Photo by visuals on Unsplash

Part one: Let’s get this out of the way

Donald Trump must go. His administration has proven to be destructive and divisive. He has courted white supremacists and Wall Street and bedded them together in a ménage à trois of greed, guns, and pu**y grabbing. He has made incompetence look like a skilled artform. He is yet, another example of the privilege and opportunity that this country affords to white male mediocrity. Just look at the damage he has already done. He has already appointed nearly 200 conservative federal judges, many of which will hold their position for the rest of their lives. This will have devastating effects on criminal justice reform measures for decades to come. He has committed human rights atrocities by separating immigrant children from their families and placing them in cages. In 2019, nearly 70,000 children were detained by the United States. He dismantled the National Security Council Directorate for Global Health Security and Biodefense, the pandemic team created under the Obama administration. Now, in a mere six months, more Americans have died from COVID-19, than Americans that died in the Vietnam War. He has suppressed science, mocked the media, and bullied his political opponents.

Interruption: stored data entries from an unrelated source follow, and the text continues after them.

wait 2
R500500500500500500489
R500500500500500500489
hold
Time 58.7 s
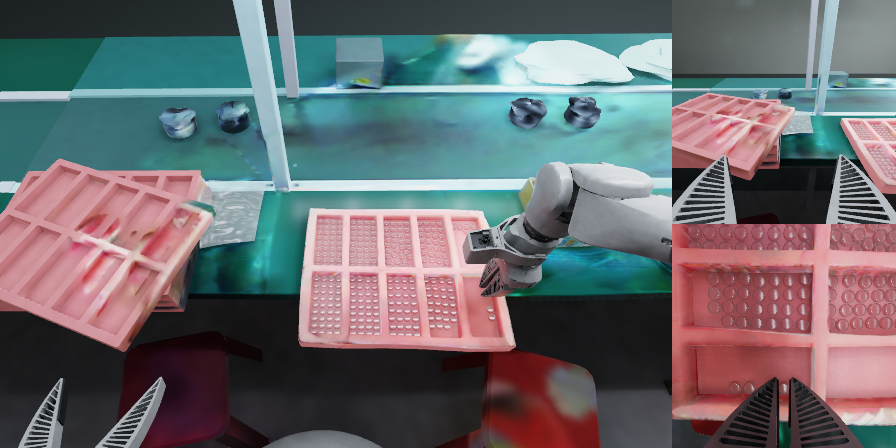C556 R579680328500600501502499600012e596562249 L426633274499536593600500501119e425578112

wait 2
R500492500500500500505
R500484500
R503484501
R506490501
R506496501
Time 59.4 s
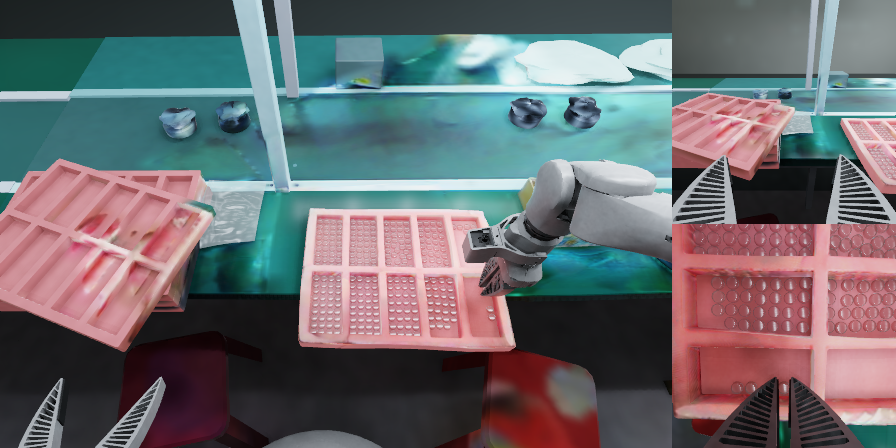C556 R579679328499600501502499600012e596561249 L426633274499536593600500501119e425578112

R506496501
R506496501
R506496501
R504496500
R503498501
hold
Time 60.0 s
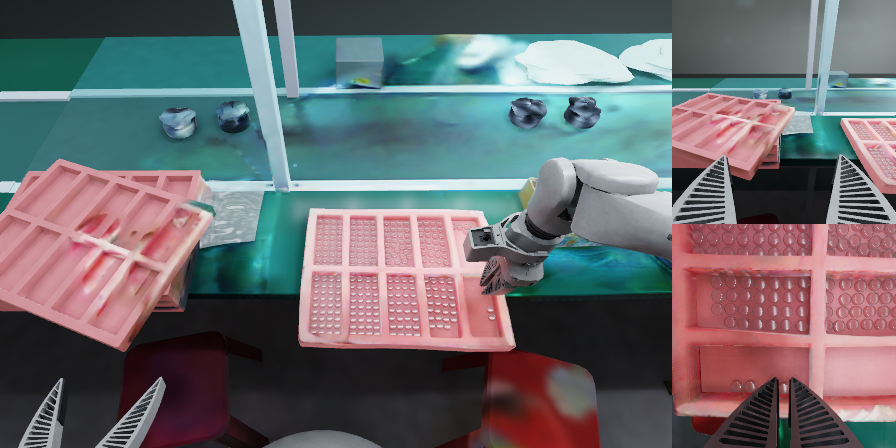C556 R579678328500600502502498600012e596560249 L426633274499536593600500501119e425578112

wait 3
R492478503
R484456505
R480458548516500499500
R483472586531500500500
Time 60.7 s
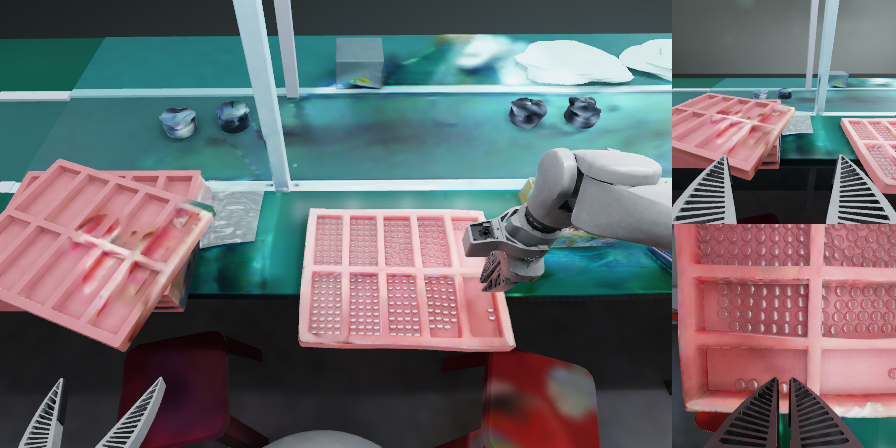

So, it is abundantly clear that the stakes are incredibly high in the November election. Another four years of Trump may totally dismantle the country. The amount of damage a lame-duck Trump presidency will do is unfathomable.

For African Americans, the stakes are even higher. Trump represents a modern day Bull Conner or a pre-paralyzed George Wallace. He is an east-coast, city slicker version of Jim Crow. He wears dress shirts and suits to cover up the redness of his neck. We are not fooled. We can see his sheets under his slacks.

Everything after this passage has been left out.